Another ambitious Amador project


ARI has announced yet another five-star hotel, casino and restaurant project, this one a $15.6 million job on Perico Island, by Brisas de Amador SA. The former Fort Amador has seen a few successful new developments and other projects are underway, but the number of hotels projected and current market realities suggest that not all of the projects that ARI touts can succeed.


Seguro Social gets heavy handed in bond dispute


On August 21 the Social Security Fund sequestered that assets of Compañía Nacional de Seguros (CONASE), which had posted a bond for the timely comletion of a hospital in Aguadulce. Shortly before the hospital was due to be finished, Seguro requested some changes in the construction plans that made the contractual deadline impossible to meet. Litigation ensued and the dispute was taken to binding arbitration, with the company prevailing. Seguro appealed to the courts, which rejected its claim, and then proceeded to sequester the company's assets. The move has alarmed Panama's insurance industry and drawn stern criticism from business groups.

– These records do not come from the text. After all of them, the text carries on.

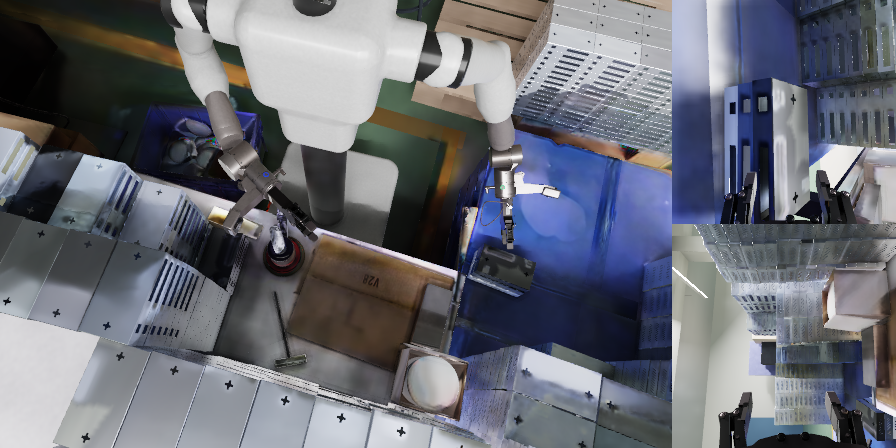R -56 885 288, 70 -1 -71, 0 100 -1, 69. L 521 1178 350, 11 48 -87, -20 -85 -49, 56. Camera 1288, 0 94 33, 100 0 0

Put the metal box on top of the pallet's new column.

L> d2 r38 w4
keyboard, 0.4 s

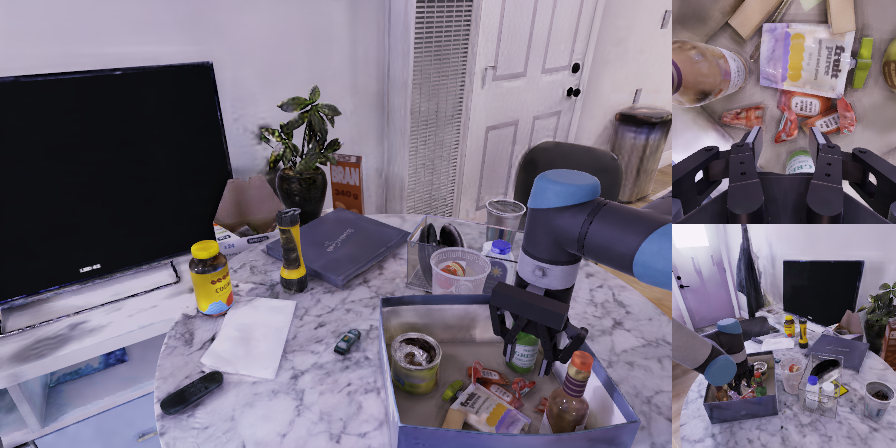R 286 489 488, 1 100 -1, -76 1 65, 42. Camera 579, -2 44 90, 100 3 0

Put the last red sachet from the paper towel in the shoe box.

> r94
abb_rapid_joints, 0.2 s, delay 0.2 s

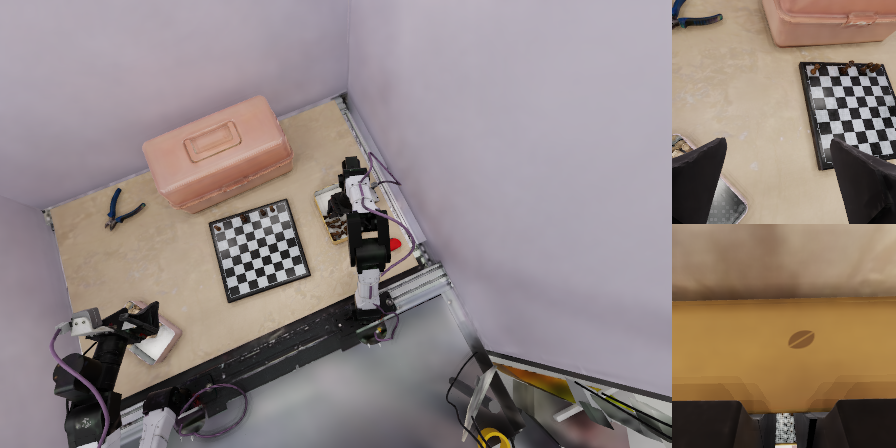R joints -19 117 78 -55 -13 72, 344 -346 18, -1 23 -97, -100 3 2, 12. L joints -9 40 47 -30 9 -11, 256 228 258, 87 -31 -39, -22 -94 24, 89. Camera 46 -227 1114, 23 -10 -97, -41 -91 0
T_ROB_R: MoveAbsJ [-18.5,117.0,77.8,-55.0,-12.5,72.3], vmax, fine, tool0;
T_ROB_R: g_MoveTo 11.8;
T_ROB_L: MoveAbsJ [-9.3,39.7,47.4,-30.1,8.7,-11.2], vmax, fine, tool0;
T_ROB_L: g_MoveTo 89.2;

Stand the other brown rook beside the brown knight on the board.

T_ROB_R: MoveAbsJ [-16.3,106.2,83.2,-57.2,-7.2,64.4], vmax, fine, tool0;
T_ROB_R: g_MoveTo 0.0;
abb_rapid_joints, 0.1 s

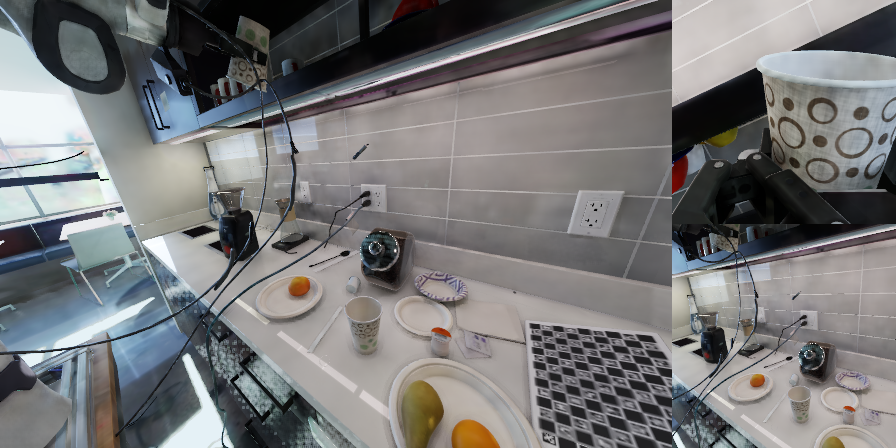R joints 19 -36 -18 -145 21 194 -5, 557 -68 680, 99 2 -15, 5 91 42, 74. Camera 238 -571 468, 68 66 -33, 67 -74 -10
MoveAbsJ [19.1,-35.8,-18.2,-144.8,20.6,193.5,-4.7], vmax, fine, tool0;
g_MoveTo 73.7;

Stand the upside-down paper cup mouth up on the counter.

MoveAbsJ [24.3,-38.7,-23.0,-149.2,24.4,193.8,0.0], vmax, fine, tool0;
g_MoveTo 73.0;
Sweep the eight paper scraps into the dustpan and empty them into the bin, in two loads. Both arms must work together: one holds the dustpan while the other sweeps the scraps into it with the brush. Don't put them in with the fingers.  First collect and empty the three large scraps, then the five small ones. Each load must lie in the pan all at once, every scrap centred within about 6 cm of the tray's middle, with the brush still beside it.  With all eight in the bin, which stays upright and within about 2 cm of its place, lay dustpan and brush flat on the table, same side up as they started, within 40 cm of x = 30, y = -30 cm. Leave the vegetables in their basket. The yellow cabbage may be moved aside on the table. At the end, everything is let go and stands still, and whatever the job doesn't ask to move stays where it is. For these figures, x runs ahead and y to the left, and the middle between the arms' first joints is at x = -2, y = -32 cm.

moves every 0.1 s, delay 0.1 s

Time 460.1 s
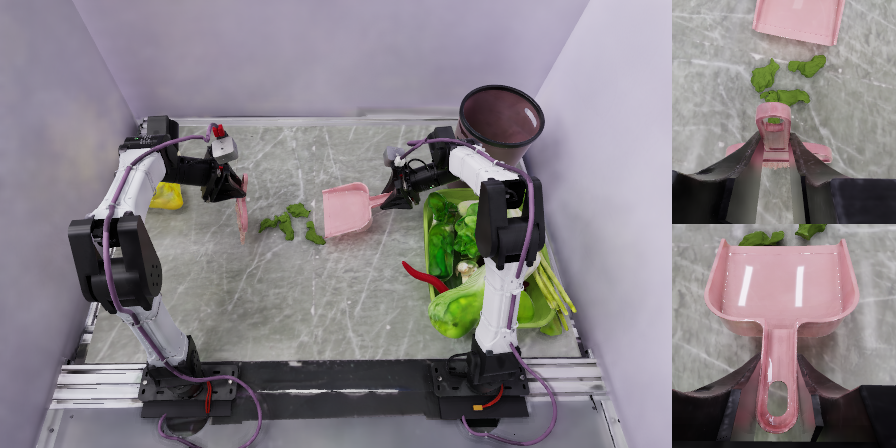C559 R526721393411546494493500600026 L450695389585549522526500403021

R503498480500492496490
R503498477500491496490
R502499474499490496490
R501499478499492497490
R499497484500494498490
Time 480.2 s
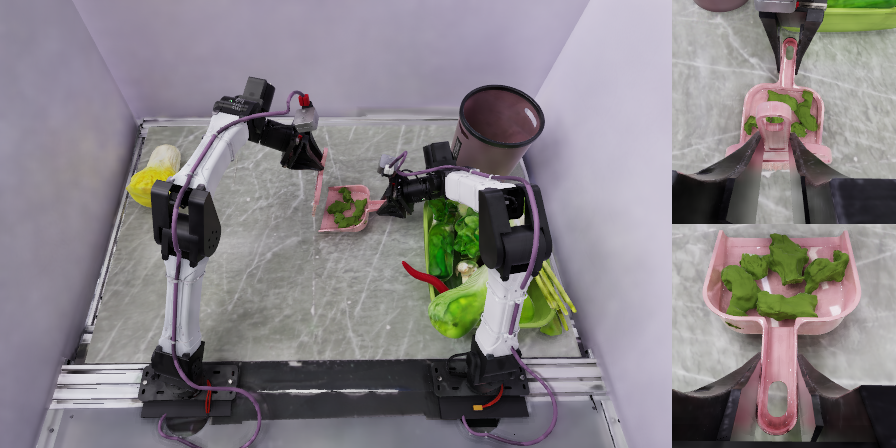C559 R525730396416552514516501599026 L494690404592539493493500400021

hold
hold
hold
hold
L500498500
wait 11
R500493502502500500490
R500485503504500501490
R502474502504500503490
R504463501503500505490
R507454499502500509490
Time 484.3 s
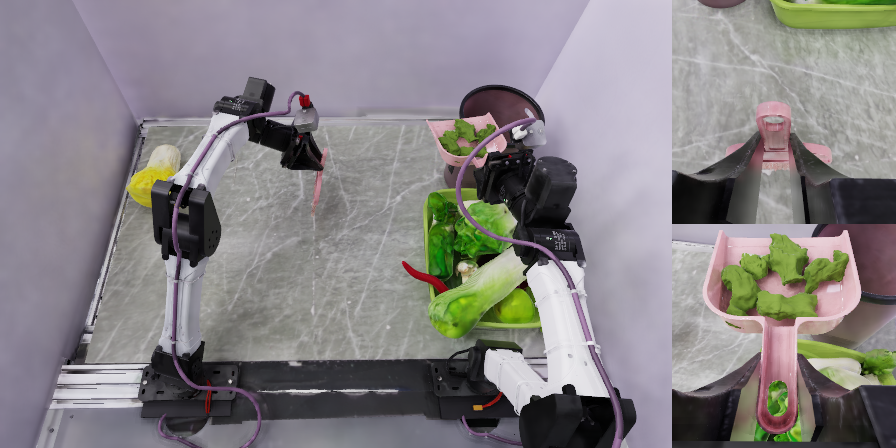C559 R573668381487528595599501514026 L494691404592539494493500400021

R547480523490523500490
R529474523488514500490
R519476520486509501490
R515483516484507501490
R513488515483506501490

Labor Tribunal lets C&W off the hook for indemnity payment


The privatization of the old INTEL public phone monopoly was sold to utility workers with the promise of an indemnity. Part of this was paid, but $16.5 million has not been. Former INTEL workers, some of them current Cable & Wireless employees, sued to get paid the rest of the promised indemnity, but now a Labor Tribunal has ruled that they must look to the Ministry of Economy and Finance, not C&W, for payment. Economy and Finance Minister Norberto Delgado and his assistant, Domingo Latorraca, are also members of the Cable & Wireless board of directors. The Moscoso government and the phone company are accused by former INTEL employees of trying to steal the indemnity by claiming that it, along with other assets of the former INTEL workers' union, belong to the company and the current Cable & Wireless workers. The current phone company workers and their union note that, while former INTEL director Juan Ramón Porras was paid a bonus usually reported as a high six-figure sum, neither former nor present workers are receiving what the privatization contract provides is theirs.


Fuel price fixing alleged


The Free Trade and Consumer Affairs Commission (CLICAC) has sued the nation's major gasoline and diesel wholesalers --- Delta, Texaco, Shell, Esso Standard and Petrolera Nacional --- for what it alleges is an illegal price-fixing scheme. The case has been assigned to the Ninth Civil Court, which handles all major monopoly and consumer law cases in Panama.